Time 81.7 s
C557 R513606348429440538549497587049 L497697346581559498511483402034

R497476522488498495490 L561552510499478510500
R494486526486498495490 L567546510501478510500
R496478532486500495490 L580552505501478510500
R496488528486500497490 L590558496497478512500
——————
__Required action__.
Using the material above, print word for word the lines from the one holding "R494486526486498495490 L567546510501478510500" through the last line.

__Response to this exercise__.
R494486526486498495490 L567546510501478510500
R496478532486500495490 L580552505501478510500
R496488528486500497490 L590558496497478512500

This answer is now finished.